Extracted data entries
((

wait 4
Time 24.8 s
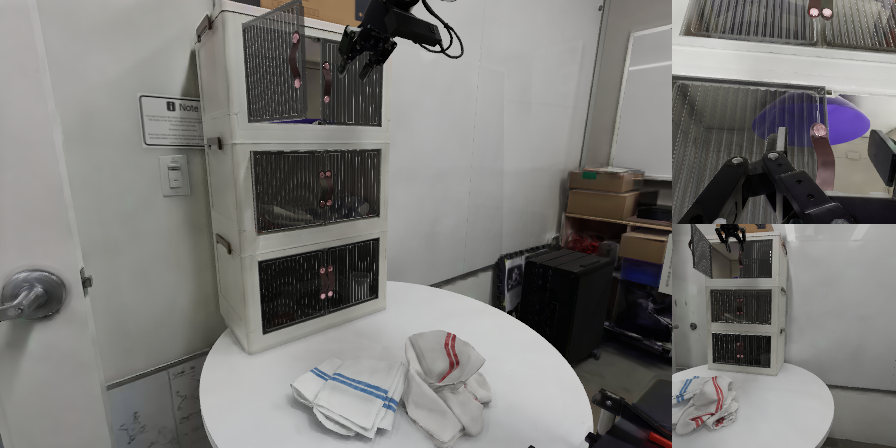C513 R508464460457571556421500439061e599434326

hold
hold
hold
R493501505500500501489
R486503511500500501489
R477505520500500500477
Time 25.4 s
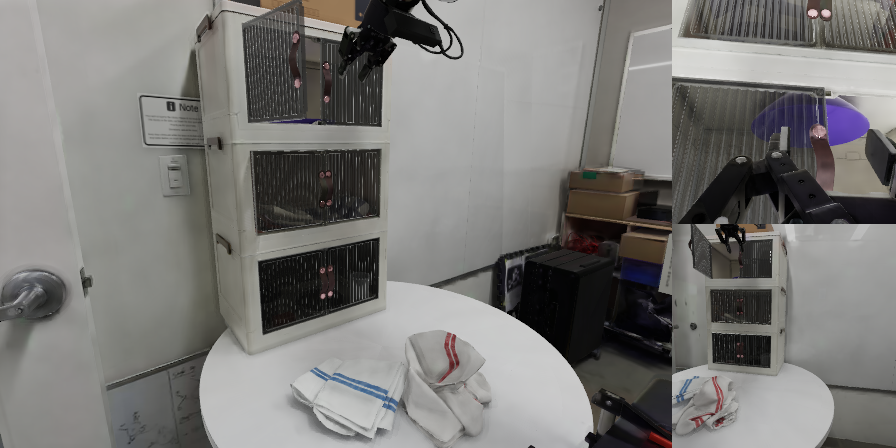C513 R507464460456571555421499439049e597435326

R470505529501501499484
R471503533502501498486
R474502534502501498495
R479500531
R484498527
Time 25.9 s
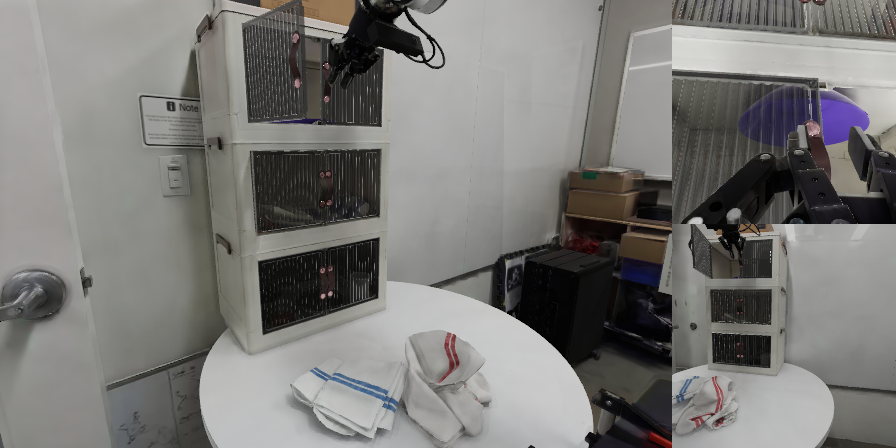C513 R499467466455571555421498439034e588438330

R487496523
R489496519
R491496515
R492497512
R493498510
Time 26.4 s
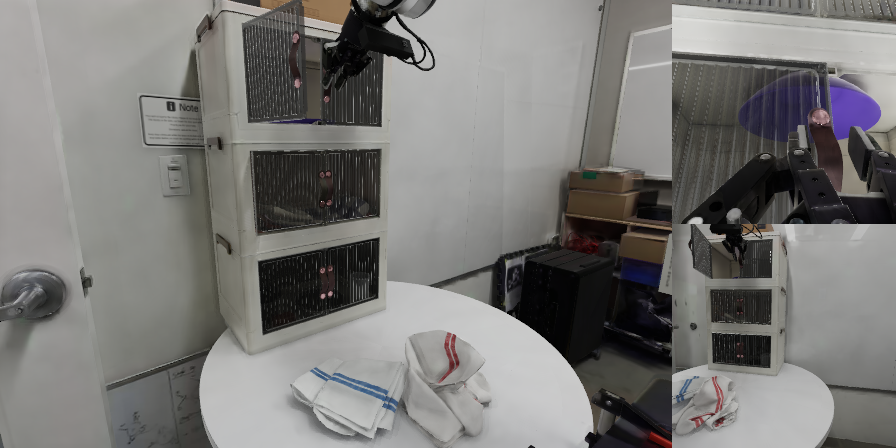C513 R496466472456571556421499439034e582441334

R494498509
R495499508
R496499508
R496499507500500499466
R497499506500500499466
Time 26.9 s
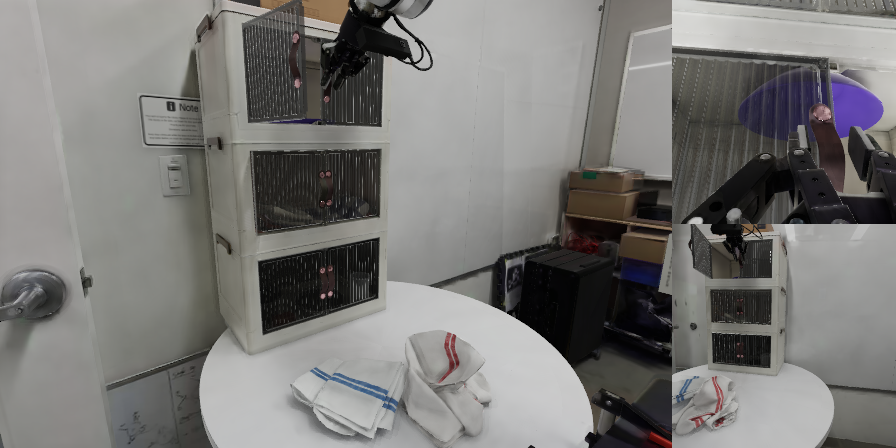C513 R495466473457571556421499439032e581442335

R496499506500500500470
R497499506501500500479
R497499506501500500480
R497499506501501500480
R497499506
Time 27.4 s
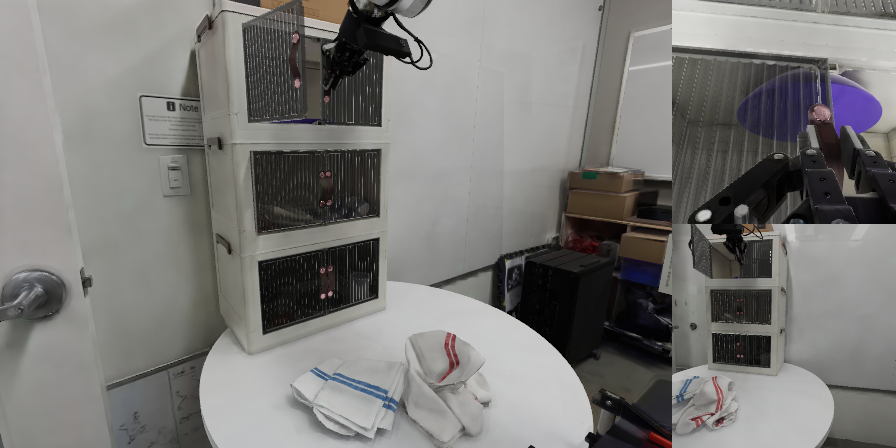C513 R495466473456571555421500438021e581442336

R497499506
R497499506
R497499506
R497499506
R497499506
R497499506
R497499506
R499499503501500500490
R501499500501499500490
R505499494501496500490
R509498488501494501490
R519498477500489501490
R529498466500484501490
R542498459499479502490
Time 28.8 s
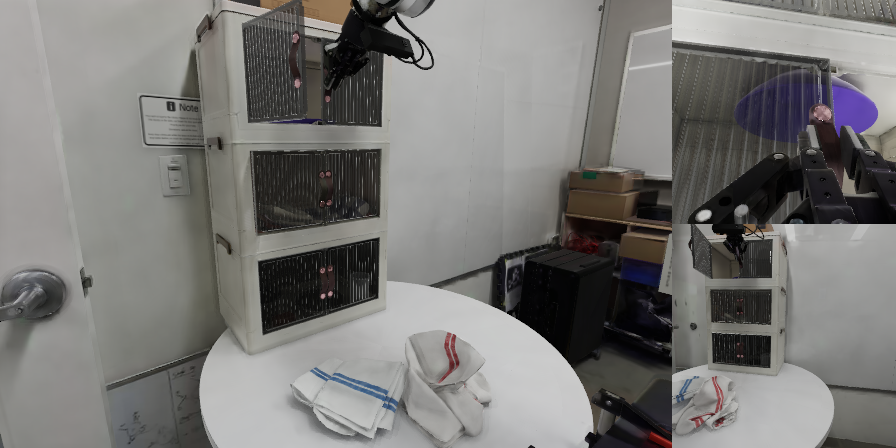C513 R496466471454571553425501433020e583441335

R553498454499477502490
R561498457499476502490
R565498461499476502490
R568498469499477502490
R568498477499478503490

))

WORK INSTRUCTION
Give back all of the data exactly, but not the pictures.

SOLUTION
wait 4
Time 24.8 s
C513 R508464460457571556421500439061e599434326

hold
hold
hold
R493501505500500501489
R486503511500500501489
R477505520500500500477
Time 25.4 s
C513 R507464460456571555421499439049e597435326

R470505529501501499484
R471503533502501498486
R474502534502501498495
R479500531
R484498527
Time 25.9 s
C513 R499467466455571555421498439034e588438330

R487496523
R489496519
R491496515
R492497512
R493498510
Time 26.4 s
C513 R496466472456571556421499439034e582441334

R494498509
R495499508
R496499508
R496499507500500499466
R497499506500500499466
Time 26.9 s
C513 R495466473457571556421499439032e581442335

R496499506500500500470
R497499506501500500479
R497499506501500500480
R497499506501501500480
R497499506
Time 27.4 s
C513 R495466473456571555421500438021e581442336

R497499506
R497499506
R497499506
R497499506
R497499506
R497499506
R497499506
R499499503501500500490
R501499500501499500490
R505499494501496500490
R509498488501494501490
R519498477500489501490
R529498466500484501490
R542498459499479502490
Time 28.8 s
C513 R496466471454571553425501433020e583441335

R553498454499477502490
R561498457499476502490
R565498461499476502490
R568498469499477502490
R568498477499478503490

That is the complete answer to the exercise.